Later on we began to understand this phenomenon and use it to our advantage, which brings me to the last point of the paper, the "context of persuasion." We all live in a concrete world, in a world of metaphors and anecdotes, of strong feelings and personal relationships. Even evaluators live in that world. When I make decisions .for myself it is on the basis of this concrete world, not an abstract one. The kind of information a person can act on must be meaningful in terms of personal experience. And that means appeals to metaphors, anecdotes, and self-interests.
Evaluators are not very good at translating abstract data, like correlation coefficients, into concrete experience for their audience. The more formalized the operations in the "context of justification," the more difficult it is to make the findings meaningful in personal terms. In fact, the very methods that increase our generalizing powers lead us away from concrete meanings into abstract relationships. There is a natural antipathy between personal meaning, which leads us to action, and abstract data. Communicating scientific findings is not a matter of understanding research terminology; it is a matter of translating the findings to fit the audience's personal experience. Every person has a vocabulary of action within his mind; only when evaluation data roughly correspond to his internal vocabulary, does he respond to them.
Political lobbyists have been most effective in understanding and using the vocabulary of legislators. As one state legislator told me, "Man, I don't need another report. I've got sixty of those in my office. Don't tell me about statistics and all that stuff. I believe you. Tell me what you found out." In this case, personal credibility was his guide to action. On another level, the Silberman report is a good example of persuasive writing. In 525 pages there are only two lines explaining how data were collected. Though Silberman does refer to research studies, the bulk of the report is composed of anecdotes. And it is persuasive. Ordinarily evaluators greatly neglect the "context of persuasion."
However, it seems to me that the producers of the data must assume some burden in seeing their information is properly understood. Simply wrapping the baby up warmly and leaving him on the doorstep at midnight does not absolve one of responsibility.

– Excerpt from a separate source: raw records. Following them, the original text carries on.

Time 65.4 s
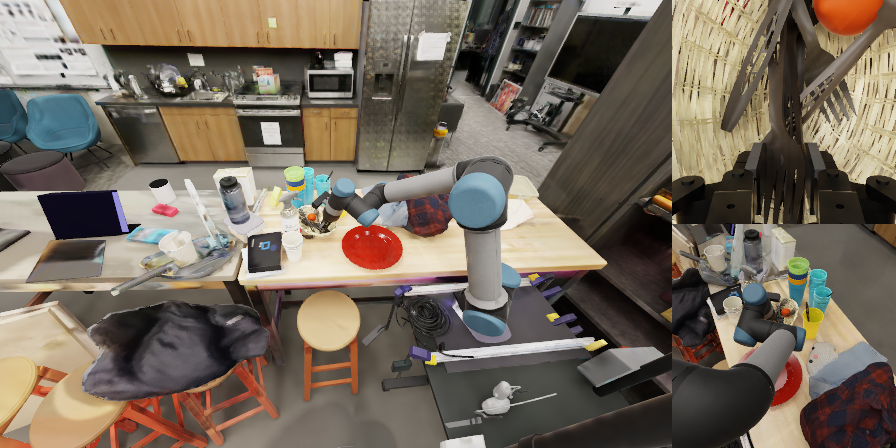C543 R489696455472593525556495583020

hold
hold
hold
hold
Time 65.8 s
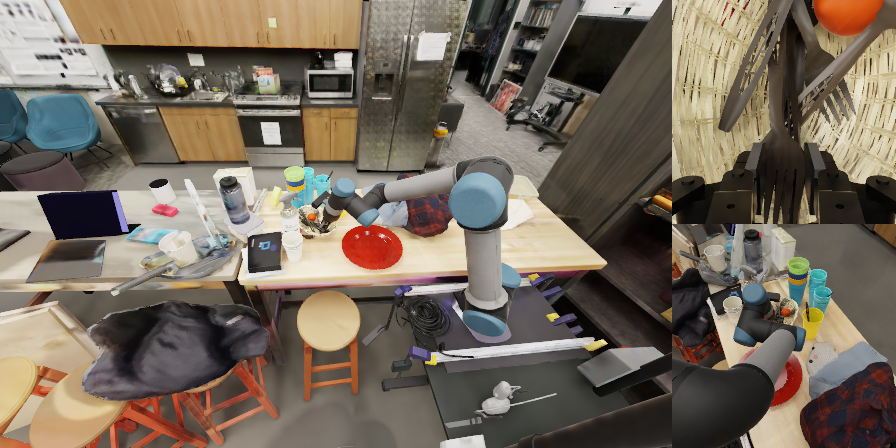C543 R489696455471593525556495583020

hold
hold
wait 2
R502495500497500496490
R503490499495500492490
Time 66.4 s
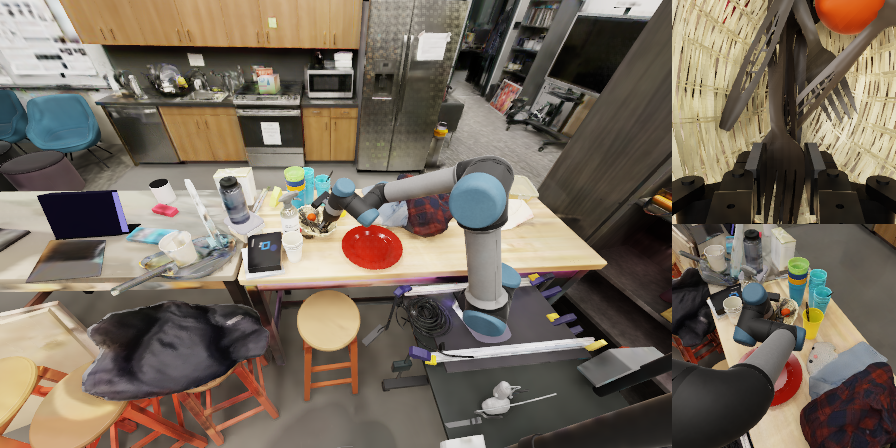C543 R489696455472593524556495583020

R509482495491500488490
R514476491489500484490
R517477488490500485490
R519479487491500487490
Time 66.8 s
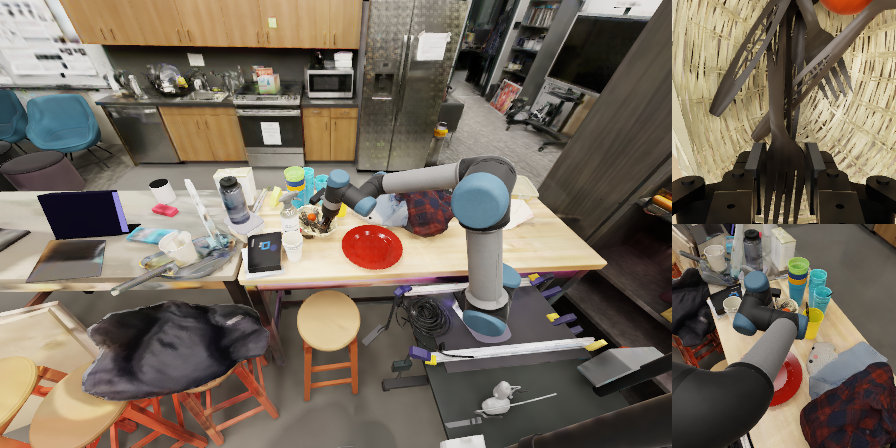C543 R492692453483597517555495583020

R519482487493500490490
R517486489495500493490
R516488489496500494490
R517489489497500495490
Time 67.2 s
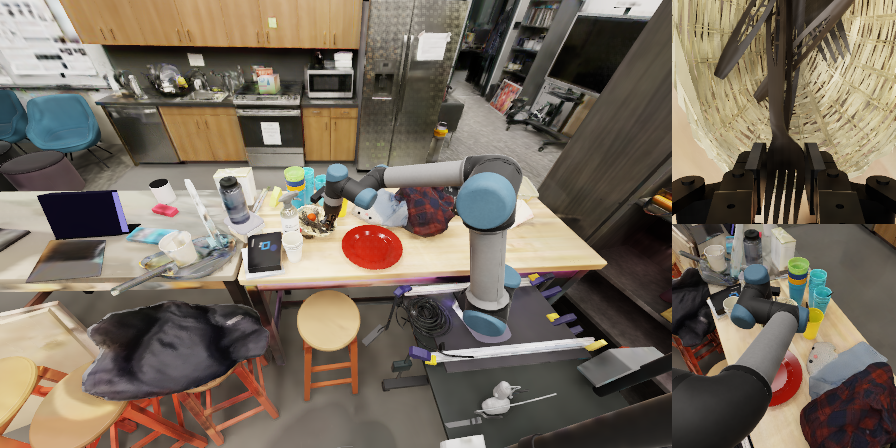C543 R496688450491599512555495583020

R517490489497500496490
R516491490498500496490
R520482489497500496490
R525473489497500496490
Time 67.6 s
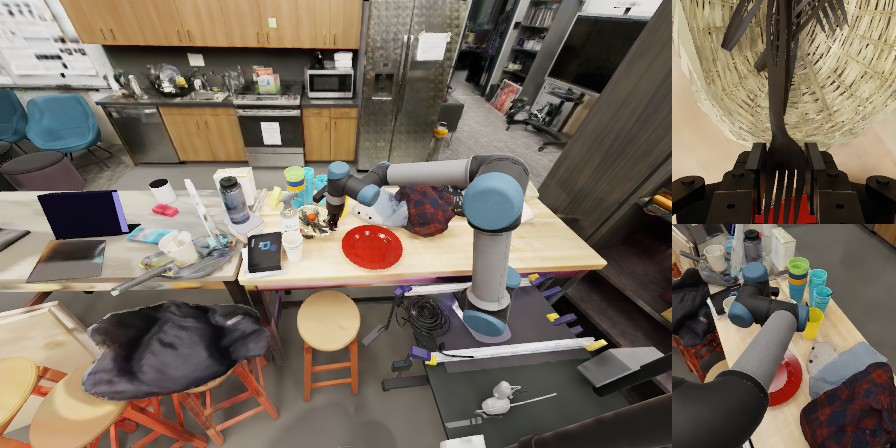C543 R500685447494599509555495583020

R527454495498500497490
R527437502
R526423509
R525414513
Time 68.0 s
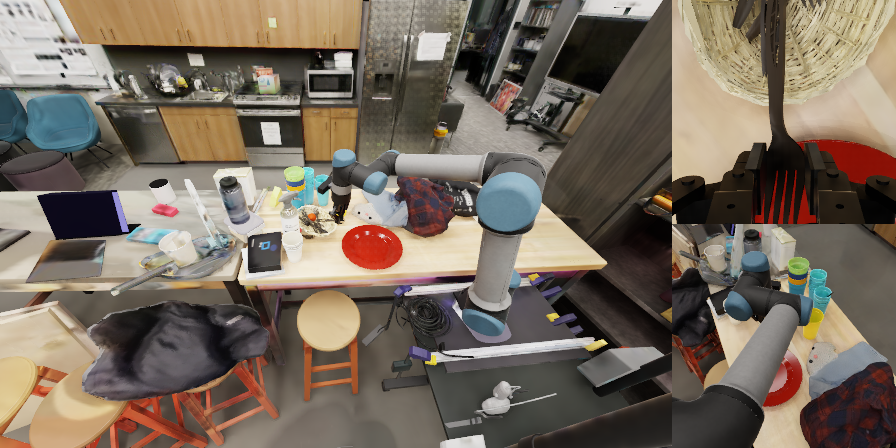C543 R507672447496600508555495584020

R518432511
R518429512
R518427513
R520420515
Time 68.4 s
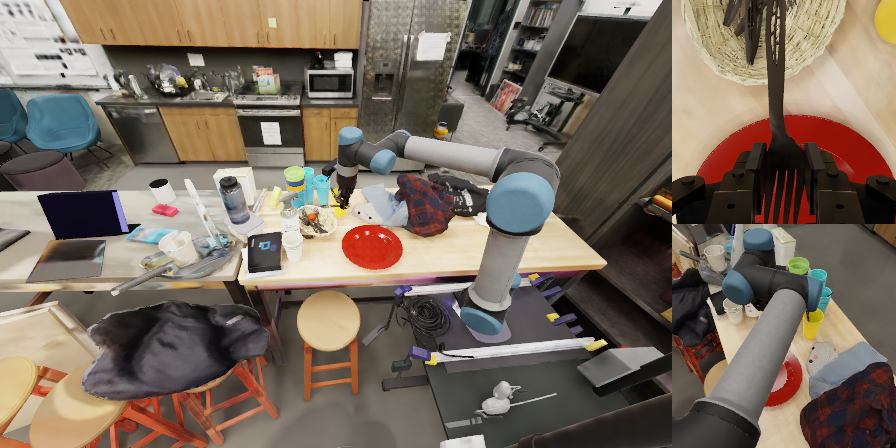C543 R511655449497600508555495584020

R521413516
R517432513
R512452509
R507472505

So there it isa thumbnail sketch of the problems of trying to determine the social worth of educational programs: valuation, justification, persuasion; values, thought, action; morality, knowledge, power. New problems for education perhaps, but perennial problems for society.

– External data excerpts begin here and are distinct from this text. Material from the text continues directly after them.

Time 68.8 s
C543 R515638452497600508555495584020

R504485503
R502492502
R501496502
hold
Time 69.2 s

1 Karl Mannheim. Ideology and Utopia. New York: Harcourt, Brace and World, 1936.
2 Robert E. Stake, "The Countenance of Educational Evaluation," Teachers College Record, Vol. 68,1967, pp. 523-540.
3 Charles E. Silberman. Crisis in the Classroom. New York: Random House, 1970.
4 Daily Mini, December 10,1970.
5 Israel Scheffler. Science and Subjectivity. Indianapolis, Indiana: Bobbs-Merrill Co., 1967.
6 Michael Scriven, "The Methodology of Evaluation," AERA Monograph Series of Curriculum Evaluation, November 1,1967.
7 Gunnar Myrdal. Objectivity in Social Research. New York: Random House, 1969.